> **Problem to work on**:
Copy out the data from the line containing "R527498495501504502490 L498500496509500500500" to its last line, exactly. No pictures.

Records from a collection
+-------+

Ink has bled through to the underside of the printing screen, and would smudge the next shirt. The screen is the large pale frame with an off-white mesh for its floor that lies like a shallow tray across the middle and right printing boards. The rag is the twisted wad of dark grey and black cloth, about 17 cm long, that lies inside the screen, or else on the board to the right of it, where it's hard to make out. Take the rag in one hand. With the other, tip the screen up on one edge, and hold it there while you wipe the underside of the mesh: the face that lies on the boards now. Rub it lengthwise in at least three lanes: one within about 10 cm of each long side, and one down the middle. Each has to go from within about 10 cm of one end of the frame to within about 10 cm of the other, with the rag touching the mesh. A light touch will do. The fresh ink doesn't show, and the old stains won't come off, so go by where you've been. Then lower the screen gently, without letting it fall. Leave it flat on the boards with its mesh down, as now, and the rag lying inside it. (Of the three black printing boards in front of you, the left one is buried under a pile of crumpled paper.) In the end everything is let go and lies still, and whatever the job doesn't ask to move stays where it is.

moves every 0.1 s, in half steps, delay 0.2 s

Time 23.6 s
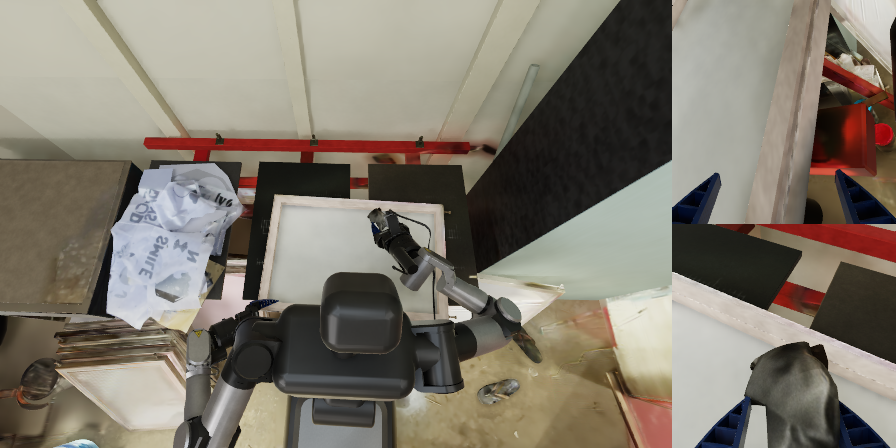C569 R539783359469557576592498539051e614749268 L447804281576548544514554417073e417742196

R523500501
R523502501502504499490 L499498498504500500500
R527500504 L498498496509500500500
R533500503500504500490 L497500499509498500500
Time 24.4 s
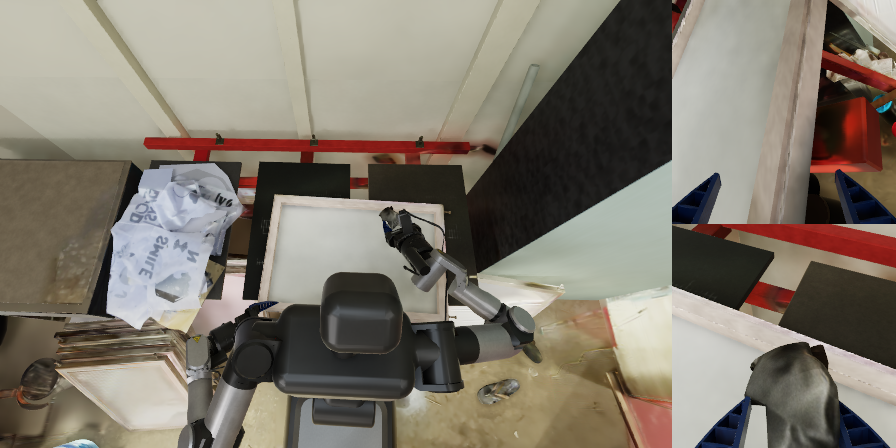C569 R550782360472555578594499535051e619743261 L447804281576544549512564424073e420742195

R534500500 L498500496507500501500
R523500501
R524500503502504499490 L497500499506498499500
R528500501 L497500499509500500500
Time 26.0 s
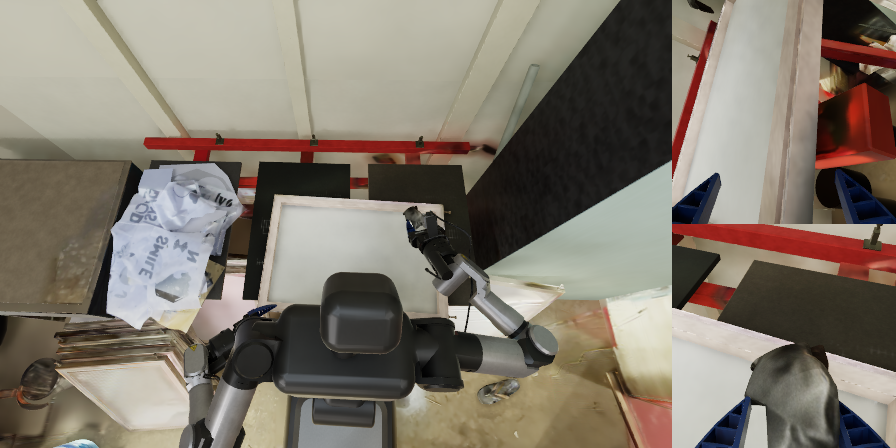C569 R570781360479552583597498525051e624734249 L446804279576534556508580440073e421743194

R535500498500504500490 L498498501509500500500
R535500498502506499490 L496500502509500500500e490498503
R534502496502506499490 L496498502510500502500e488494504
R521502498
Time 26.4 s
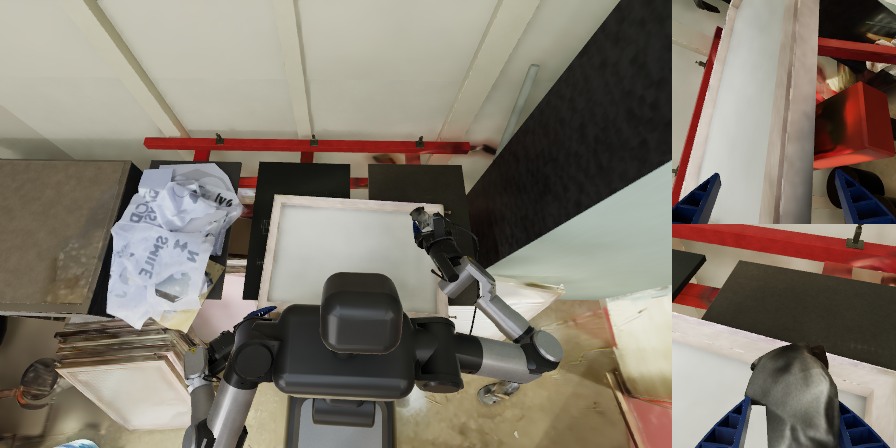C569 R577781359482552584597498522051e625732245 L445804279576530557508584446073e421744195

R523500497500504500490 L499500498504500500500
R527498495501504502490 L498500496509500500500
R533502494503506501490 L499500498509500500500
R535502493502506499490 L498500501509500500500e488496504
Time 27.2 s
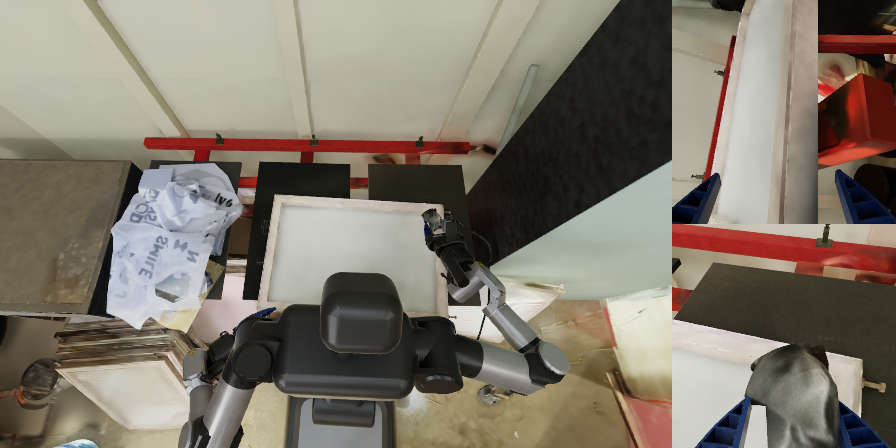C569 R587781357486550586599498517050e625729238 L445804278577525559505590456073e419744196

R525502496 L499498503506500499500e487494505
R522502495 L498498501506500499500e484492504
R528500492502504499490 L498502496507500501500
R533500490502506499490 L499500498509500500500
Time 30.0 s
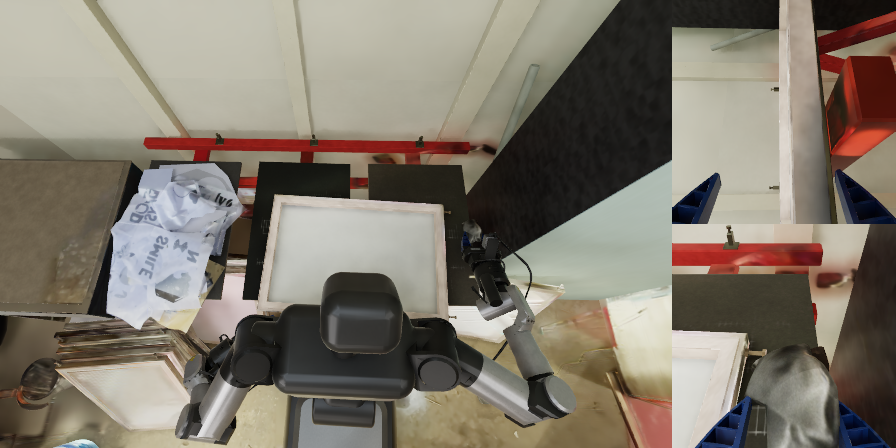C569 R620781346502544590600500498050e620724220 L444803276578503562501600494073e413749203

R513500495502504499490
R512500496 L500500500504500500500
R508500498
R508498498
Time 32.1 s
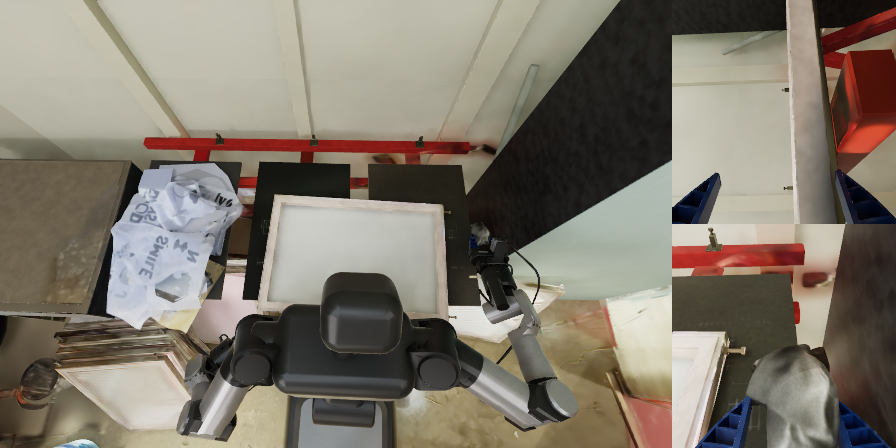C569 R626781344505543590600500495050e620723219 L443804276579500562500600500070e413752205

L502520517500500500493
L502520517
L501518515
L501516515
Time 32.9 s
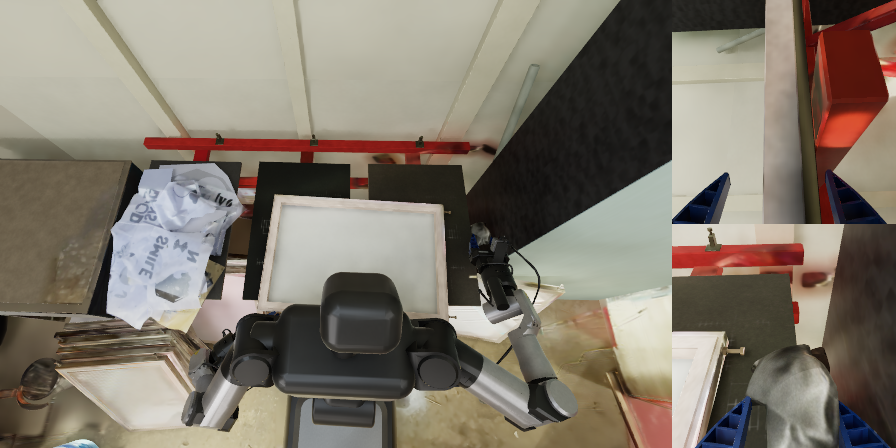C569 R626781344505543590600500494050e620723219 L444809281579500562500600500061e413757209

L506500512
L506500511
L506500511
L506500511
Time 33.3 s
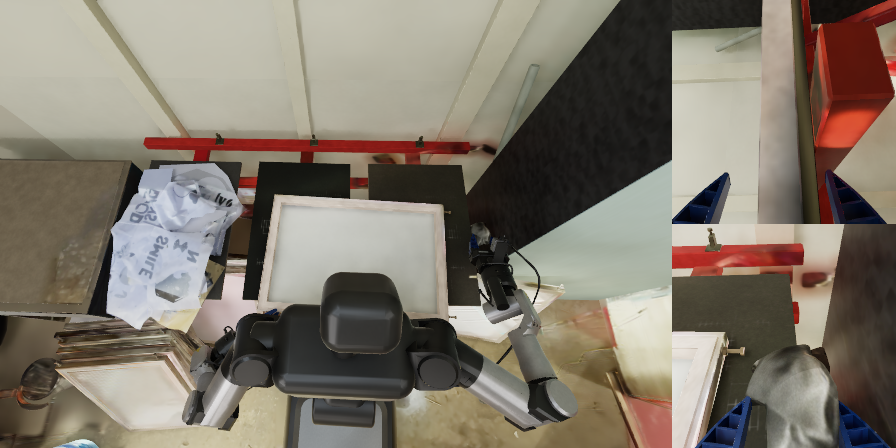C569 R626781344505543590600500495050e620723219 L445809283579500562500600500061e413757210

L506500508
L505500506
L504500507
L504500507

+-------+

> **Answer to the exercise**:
R527498495501504502490 L498500496509500500500
R533502494503506501490 L499500498509500500500
R535502493502506499490 L498500501509500500500e488496504
Time 27.2 s
C569 R587781357486550586599498517050e625729238 L445804278577525559505590456073e419744196

R525502496 L499498503506500499500e487494505
R522502495 L498498501506500499500e484492504
R528500492502504499490 L498502496507500501500
R533500490502506499490 L499500498509500500500
Time 30.0 s
C569 R620781346502544590600500498050e620724220 L444803276578503562501600494073e413749203

R513500495502504499490
R512500496 L500500500504500500500
R508500498
R508498498
Time 32.1 s
C569 R626781344505543590600500495050e620723219 L443804276579500562500600500070e413752205

L502520517500500500493
L502520517
L501518515
L501516515
Time 32.9 s
C569 R626781344505543590600500494050e620723219 L444809281579500562500600500061e413757209

L506500512
L506500511
L506500511
L506500511
Time 33.3 s
C569 R626781344505543590600500495050e620723219 L445809283579500562500600500061e413757210

L506500508
L505500506
L504500507
L504500507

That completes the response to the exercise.